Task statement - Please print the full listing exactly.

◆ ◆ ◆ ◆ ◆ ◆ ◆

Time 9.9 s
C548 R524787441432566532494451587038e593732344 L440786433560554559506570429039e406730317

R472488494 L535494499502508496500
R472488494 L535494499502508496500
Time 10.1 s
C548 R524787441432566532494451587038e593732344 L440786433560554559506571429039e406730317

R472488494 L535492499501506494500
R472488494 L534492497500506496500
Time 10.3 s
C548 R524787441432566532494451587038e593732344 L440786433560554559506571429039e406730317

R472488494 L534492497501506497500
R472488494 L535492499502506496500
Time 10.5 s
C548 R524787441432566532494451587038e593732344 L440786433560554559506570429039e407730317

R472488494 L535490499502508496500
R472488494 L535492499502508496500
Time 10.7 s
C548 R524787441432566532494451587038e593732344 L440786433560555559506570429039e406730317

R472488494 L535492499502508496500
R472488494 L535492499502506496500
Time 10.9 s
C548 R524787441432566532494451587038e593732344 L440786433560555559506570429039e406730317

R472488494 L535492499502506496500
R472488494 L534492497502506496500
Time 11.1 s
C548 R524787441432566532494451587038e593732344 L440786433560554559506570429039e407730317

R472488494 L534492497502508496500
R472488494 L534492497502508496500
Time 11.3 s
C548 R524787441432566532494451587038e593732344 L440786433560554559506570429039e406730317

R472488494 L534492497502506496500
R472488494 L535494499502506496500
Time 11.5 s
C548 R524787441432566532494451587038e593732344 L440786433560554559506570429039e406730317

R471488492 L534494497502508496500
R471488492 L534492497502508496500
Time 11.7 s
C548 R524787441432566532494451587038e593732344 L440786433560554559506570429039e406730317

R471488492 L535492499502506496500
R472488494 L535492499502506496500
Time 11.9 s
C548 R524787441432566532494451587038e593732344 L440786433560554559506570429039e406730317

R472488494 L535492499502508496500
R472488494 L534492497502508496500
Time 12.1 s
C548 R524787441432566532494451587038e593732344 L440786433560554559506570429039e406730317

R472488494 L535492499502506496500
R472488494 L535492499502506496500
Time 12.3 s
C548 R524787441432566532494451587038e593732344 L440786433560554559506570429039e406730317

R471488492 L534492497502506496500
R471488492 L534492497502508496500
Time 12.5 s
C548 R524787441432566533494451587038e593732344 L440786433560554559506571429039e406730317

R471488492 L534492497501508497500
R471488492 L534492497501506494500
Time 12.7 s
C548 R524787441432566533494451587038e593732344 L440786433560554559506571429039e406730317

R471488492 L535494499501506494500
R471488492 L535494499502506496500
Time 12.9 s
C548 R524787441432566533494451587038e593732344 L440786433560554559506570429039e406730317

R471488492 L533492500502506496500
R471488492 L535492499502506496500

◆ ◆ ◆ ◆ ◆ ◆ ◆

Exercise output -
Time 9.9 s
C548 R524787441432566532494451587038e593732344 L440786433560554559506570429039e406730317

R472488494 L535494499502508496500
R472488494 L535494499502508496500
Time 10.1 s
C548 R524787441432566532494451587038e593732344 L440786433560554559506571429039e406730317

R472488494 L535492499501506494500
R472488494 L534492497500506496500
Time 10.3 s
C548 R524787441432566532494451587038e593732344 L440786433560554559506571429039e406730317

R472488494 L534492497501506497500
R472488494 L535492499502506496500
Time 10.5 s
C548 R524787441432566532494451587038e593732344 L440786433560554559506570429039e407730317

R472488494 L535490499502508496500
R472488494 L535492499502508496500
Time 10.7 s
C548 R524787441432566532494451587038e593732344 L440786433560555559506570429039e406730317

R472488494 L535492499502508496500
R472488494 L535492499502506496500
Time 10.9 s
C548 R524787441432566532494451587038e593732344 L440786433560555559506570429039e406730317

R472488494 L535492499502506496500
R472488494 L534492497502506496500
Time 11.1 s
C548 R524787441432566532494451587038e593732344 L440786433560554559506570429039e407730317

R472488494 L534492497502508496500
R472488494 L534492497502508496500
Time 11.3 s
C548 R524787441432566532494451587038e593732344 L440786433560554559506570429039e406730317

R472488494 L534492497502506496500
R472488494 L535494499502506496500
Time 11.5 s
C548 R524787441432566532494451587038e593732344 L440786433560554559506570429039e406730317

R471488492 L534494497502508496500
R471488492 L534492497502508496500
Time 11.7 s
C548 R524787441432566532494451587038e593732344 L440786433560554559506570429039e406730317

R471488492 L535492499502506496500
R472488494 L535492499502506496500
Time 11.9 s
C548 R524787441432566532494451587038e593732344 L440786433560554559506570429039e406730317

R472488494 L535492499502508496500
R472488494 L534492497502508496500
Time 12.1 s
C548 R524787441432566532494451587038e593732344 L440786433560554559506570429039e406730317

R472488494 L535492499502506496500
R472488494 L535492499502506496500
Time 12.3 s
C548 R524787441432566532494451587038e593732344 L440786433560554559506570429039e406730317

R471488492 L534492497502506496500
R471488492 L534492497502508496500
Time 12.5 s
C548 R524787441432566533494451587038e593732344 L440786433560554559506571429039e406730317

R471488492 L534492497501508497500
R471488492 L534492497501506494500
Time 12.7 s
C548 R524787441432566533494451587038e593732344 L440786433560554559506571429039e406730317

R471488492 L535494499501506494500
R471488492 L535494499502506496500
Time 12.9 s
C548 R524787441432566533494451587038e593732344 L440786433560554559506570429039e406730317

R471488492 L533492500502506496500
R471488492 L535492499502506496500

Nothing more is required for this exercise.